Evil is not threatened by indifference. It is perhaps its greatest ally. Fairy tales invariably describe evil as a great darkness or void. In point of fact, evil is probably not all that great. It’s the black hole at the center of something much more nebulous. Indifference, on the other hand, can be quite large and extensive. Although we cannot call indifference wicked, it certainly is not of the light and has nothing of love or life about it. The rich man, who ignored poor Lazarus at his gate and went to hell when he died, may not have done much else wrong in his life beyond satisfying his own needs and those of his blood relatives without a care for the less fortunate around him. He recognized only in his torment the fullness of love and life which he had not sought or shared here on earth. Jesus tells us that Abraham assured the rich man that if the Law and the Prophets couldn’t touch such stony hearts as his then neither would someone raised from the dead be able to rescue his brothers at home from sharing his fate.

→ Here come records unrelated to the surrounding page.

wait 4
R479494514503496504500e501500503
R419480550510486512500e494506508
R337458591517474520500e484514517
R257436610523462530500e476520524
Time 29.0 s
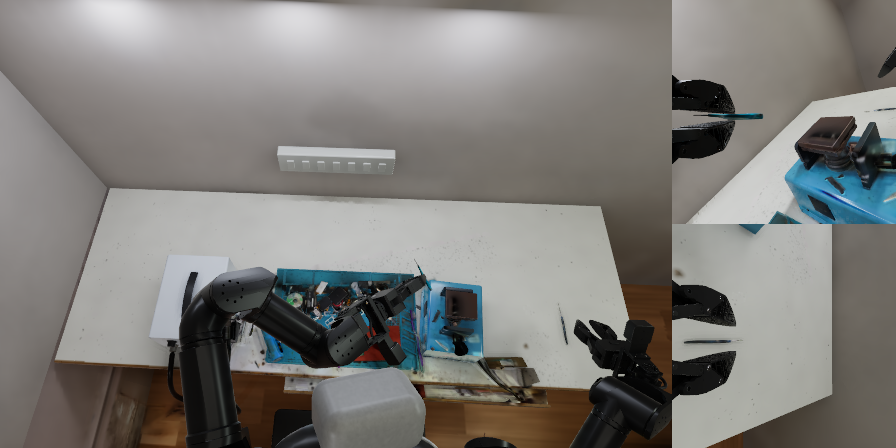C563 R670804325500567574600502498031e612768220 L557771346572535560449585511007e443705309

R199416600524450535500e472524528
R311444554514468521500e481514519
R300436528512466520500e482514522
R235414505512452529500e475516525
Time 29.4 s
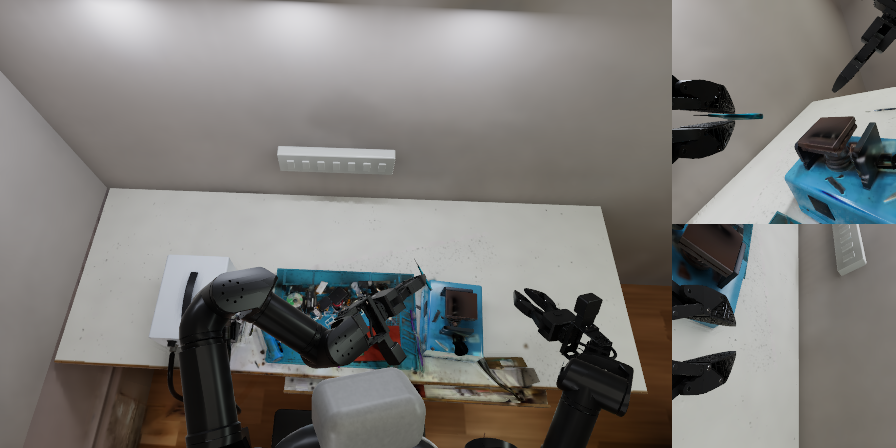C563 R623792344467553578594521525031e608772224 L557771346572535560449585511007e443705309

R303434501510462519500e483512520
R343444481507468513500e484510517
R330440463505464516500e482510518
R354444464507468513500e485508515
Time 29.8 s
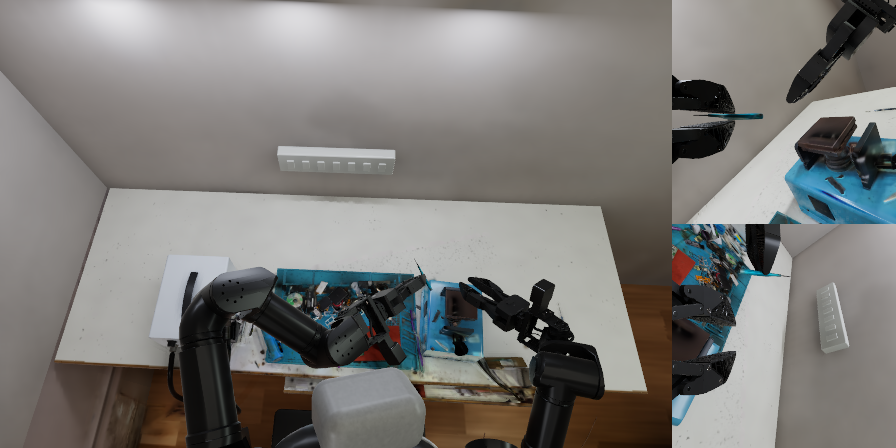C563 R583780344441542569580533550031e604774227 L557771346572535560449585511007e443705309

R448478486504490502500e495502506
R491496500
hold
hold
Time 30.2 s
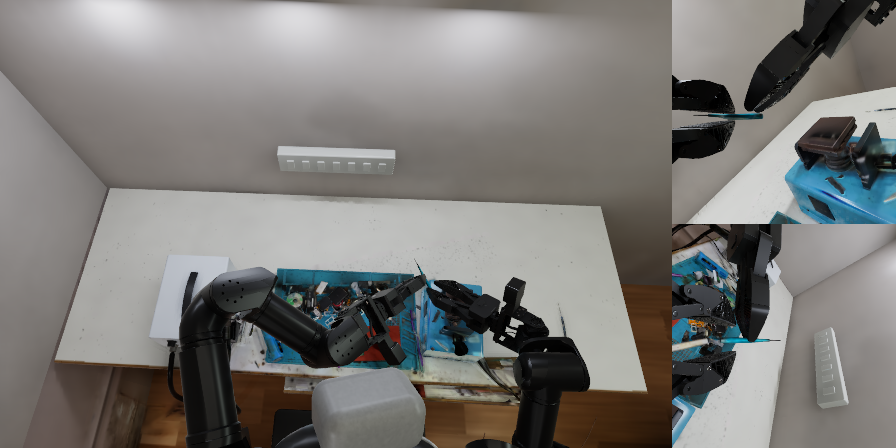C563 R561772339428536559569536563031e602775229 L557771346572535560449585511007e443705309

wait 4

Our drama or dilemma in life may not necessarily be crime but rather stupor. The guards which the enemies of Christ set at His Tomb to see that His disciples did not steal His Body slept through the Resurrection. Without horns or tails or pitchforks, they represent the opposite of the fullness of love and life, they are aligned with evil. Yes, they were aligned with the bad guys. They lost all hope by reason of their indifference.

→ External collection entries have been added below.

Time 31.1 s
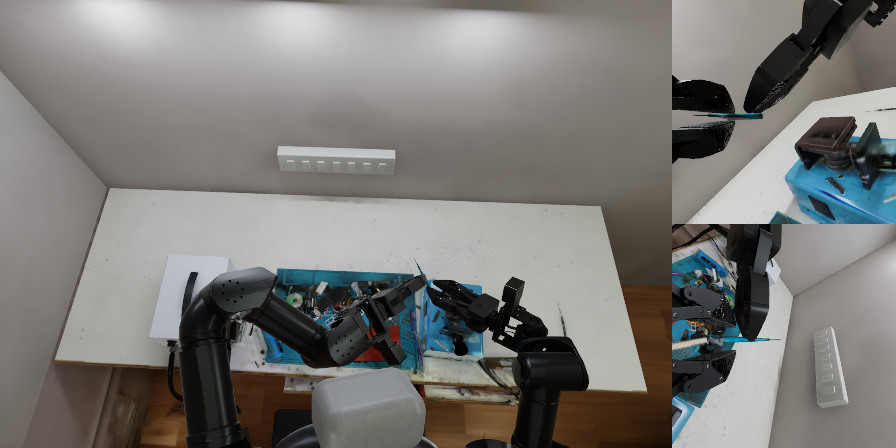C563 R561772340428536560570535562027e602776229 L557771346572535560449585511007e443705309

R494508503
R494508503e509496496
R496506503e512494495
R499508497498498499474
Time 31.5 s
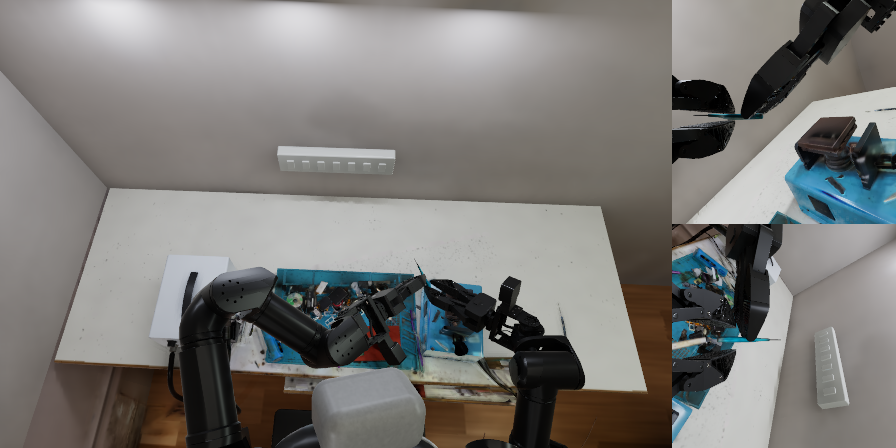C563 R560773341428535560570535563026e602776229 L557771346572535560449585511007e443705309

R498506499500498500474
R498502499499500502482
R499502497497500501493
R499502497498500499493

“We pray that in this Eucharist we may find the fullness of love and life.”

In just a few days time we will be hearing an Easter refrain which invites the sleeper to rise with Christ. Oh, that we might do so! We pray that Lent has been for each of you a time to cast sin out of your lives and that tonight and in the memorable days of the Easter Triduum we will be drawn with eyes and heart wide open to Christ!

Catholic tradition teaches us that emotion is not a trustworthy measure of either sanctity or devotion. When I ask the question: “Where is my heart?” I am really asking a dynamic question, namely: “Where am I headed?” Some people are headed toward a bad end and many more do not know and do not care where they are going as long as it is not too uncomfortable. The Catholic way is another path through life and it might be quite sober. Our cross in life might have to be worshipping and praying without feeling any tugs at our heart-strings, no emotions, no fire. Catholic faith is not a tent revival. That may be hard, but if you are in touch with what matters in life, you will know that the direction you have chosen is much more important than the dust you might kick up as you go your way.

Where is your heart? Where are you headed in life? Do you know? Do you care? Jesus’ and Peter’s dialogue over the significance of the foot-washing is very telling. Peter is one big knot of emotions over the whole business, but Jesus sorts him out in no time. Whether we are torn by emotion or numb for whatever reason, whether you have been working up to tonight all Lent long or just somehow drifted in off the street, turn again to Jesus, turn as if for the first time to Jesus in the Eucharist. Discover Him for Who He is and become a part of Him in this great sacrament. Let Jesus wash your feet and bind you to Himself.

“We pray that in this Eucharist we may find the fullness of love and life.”